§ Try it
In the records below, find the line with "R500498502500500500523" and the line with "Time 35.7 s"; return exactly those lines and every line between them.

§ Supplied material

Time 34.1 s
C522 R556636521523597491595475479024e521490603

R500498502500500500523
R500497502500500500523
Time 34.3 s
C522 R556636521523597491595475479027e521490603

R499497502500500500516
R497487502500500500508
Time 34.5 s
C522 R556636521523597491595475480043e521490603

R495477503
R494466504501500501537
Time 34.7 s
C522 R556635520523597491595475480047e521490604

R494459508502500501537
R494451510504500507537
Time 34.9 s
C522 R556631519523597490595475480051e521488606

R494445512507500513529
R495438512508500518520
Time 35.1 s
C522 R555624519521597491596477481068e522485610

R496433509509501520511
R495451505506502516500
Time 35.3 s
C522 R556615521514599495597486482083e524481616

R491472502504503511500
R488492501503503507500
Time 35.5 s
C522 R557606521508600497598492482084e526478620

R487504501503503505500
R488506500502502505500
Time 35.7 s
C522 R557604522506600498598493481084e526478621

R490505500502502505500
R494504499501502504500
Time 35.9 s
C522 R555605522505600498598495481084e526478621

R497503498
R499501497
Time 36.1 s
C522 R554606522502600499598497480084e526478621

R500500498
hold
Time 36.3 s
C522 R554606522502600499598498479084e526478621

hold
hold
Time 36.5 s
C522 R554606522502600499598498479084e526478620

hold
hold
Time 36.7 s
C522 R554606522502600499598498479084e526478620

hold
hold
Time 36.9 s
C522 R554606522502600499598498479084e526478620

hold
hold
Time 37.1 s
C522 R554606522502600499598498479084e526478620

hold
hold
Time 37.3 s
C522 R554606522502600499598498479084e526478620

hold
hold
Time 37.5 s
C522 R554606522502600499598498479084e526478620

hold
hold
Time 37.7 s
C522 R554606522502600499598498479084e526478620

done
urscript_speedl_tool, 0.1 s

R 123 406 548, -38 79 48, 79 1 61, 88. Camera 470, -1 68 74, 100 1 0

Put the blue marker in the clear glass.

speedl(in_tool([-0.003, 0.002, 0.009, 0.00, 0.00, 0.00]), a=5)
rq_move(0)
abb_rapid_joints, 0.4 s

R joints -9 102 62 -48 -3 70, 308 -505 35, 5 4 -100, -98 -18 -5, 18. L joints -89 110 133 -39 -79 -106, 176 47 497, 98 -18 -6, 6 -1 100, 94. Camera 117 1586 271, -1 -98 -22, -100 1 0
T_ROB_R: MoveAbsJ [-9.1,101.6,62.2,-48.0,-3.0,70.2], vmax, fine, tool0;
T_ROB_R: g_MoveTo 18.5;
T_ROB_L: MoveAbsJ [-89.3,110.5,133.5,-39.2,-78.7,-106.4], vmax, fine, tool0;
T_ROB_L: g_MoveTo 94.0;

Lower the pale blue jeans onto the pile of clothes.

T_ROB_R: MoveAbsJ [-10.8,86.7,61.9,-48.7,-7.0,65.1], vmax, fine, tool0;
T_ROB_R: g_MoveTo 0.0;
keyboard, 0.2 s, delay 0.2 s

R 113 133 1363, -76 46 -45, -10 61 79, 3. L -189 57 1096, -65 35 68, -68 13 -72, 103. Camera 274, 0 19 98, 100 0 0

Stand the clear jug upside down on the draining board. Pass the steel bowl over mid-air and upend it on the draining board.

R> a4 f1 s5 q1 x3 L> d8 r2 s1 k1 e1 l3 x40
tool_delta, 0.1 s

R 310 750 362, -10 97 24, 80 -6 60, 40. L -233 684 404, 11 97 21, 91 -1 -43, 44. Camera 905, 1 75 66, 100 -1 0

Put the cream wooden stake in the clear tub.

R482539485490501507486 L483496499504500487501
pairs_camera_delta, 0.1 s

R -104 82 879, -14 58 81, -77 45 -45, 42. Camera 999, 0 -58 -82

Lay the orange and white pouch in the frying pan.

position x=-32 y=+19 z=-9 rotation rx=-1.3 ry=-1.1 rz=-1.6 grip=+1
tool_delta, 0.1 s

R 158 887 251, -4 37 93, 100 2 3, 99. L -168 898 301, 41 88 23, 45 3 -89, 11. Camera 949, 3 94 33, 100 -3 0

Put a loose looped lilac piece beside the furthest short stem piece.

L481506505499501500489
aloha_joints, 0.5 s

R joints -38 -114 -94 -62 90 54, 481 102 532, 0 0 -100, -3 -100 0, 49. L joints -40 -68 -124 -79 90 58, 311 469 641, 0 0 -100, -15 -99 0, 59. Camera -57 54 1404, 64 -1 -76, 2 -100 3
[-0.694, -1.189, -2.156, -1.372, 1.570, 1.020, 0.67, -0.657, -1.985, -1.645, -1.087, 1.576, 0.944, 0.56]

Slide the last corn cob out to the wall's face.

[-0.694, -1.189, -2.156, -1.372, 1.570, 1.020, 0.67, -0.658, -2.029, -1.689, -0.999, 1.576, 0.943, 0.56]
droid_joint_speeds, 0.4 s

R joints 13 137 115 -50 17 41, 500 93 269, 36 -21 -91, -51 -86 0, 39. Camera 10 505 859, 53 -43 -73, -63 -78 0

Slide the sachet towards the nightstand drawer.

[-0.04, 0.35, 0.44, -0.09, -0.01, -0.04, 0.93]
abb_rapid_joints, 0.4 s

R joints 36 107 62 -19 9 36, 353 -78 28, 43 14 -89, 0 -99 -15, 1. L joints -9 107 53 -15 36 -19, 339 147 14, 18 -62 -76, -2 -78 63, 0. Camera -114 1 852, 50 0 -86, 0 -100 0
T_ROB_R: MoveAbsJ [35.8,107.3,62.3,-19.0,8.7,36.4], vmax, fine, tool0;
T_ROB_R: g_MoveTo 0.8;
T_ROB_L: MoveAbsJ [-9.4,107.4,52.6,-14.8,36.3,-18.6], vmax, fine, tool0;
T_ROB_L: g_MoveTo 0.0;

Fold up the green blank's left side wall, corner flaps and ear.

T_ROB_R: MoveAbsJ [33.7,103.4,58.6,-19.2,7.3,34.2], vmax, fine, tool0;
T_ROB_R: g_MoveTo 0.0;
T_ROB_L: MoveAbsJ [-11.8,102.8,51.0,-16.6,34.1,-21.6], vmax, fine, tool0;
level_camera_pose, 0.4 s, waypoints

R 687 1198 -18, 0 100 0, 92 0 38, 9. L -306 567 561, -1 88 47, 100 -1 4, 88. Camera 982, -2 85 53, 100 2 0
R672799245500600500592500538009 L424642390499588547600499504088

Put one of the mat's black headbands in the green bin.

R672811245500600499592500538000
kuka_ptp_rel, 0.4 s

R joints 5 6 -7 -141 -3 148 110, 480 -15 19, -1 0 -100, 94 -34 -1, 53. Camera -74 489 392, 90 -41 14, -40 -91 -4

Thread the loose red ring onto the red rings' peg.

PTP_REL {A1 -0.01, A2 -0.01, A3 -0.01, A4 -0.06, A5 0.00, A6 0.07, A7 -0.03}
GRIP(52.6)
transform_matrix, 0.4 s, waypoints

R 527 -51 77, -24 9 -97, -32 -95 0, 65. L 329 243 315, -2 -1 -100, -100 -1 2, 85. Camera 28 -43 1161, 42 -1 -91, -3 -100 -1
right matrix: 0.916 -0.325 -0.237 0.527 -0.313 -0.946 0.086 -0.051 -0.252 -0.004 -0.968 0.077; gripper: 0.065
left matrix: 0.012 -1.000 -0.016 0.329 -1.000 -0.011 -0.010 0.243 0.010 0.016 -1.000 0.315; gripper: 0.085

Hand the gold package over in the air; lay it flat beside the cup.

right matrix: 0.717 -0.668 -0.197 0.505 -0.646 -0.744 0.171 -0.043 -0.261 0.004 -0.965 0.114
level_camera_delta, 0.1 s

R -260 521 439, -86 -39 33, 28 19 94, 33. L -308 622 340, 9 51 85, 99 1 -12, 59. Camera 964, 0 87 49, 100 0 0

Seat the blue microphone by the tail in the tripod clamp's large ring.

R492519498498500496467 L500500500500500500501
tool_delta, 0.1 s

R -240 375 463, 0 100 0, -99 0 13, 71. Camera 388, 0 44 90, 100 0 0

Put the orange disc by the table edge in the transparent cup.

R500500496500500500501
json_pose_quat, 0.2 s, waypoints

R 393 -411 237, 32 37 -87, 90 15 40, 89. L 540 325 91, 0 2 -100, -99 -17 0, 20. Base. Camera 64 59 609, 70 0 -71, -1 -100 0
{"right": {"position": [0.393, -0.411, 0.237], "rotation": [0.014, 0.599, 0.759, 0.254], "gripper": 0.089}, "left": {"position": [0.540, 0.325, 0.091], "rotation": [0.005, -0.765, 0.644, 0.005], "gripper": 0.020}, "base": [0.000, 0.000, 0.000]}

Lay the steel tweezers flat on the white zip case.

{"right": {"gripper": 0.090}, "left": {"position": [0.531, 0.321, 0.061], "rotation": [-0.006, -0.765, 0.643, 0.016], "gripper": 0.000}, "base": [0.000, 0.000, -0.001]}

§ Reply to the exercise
R500498502500500500523
R500497502500500500523
Time 34.3 s
C522 R556636521523597491595475479027e521490603

R499497502500500500516
R497487502500500500508
Time 34.5 s
C522 R556636521523597491595475480043e521490603

R495477503
R494466504501500501537
Time 34.7 s
C522 R556635520523597491595475480047e521490604

R494459508502500501537
R494451510504500507537
Time 34.9 s
C522 R556631519523597490595475480051e521488606

R494445512507500513529
R495438512508500518520
Time 35.1 s
C522 R555624519521597491596477481068e522485610

R496433509509501520511
R495451505506502516500
Time 35.3 s
C522 R556615521514599495597486482083e524481616

R491472502504503511500
R488492501503503507500
Time 35.5 s
C522 R557606521508600497598492482084e526478620

R487504501503503505500
R488506500502502505500
Time 35.7 s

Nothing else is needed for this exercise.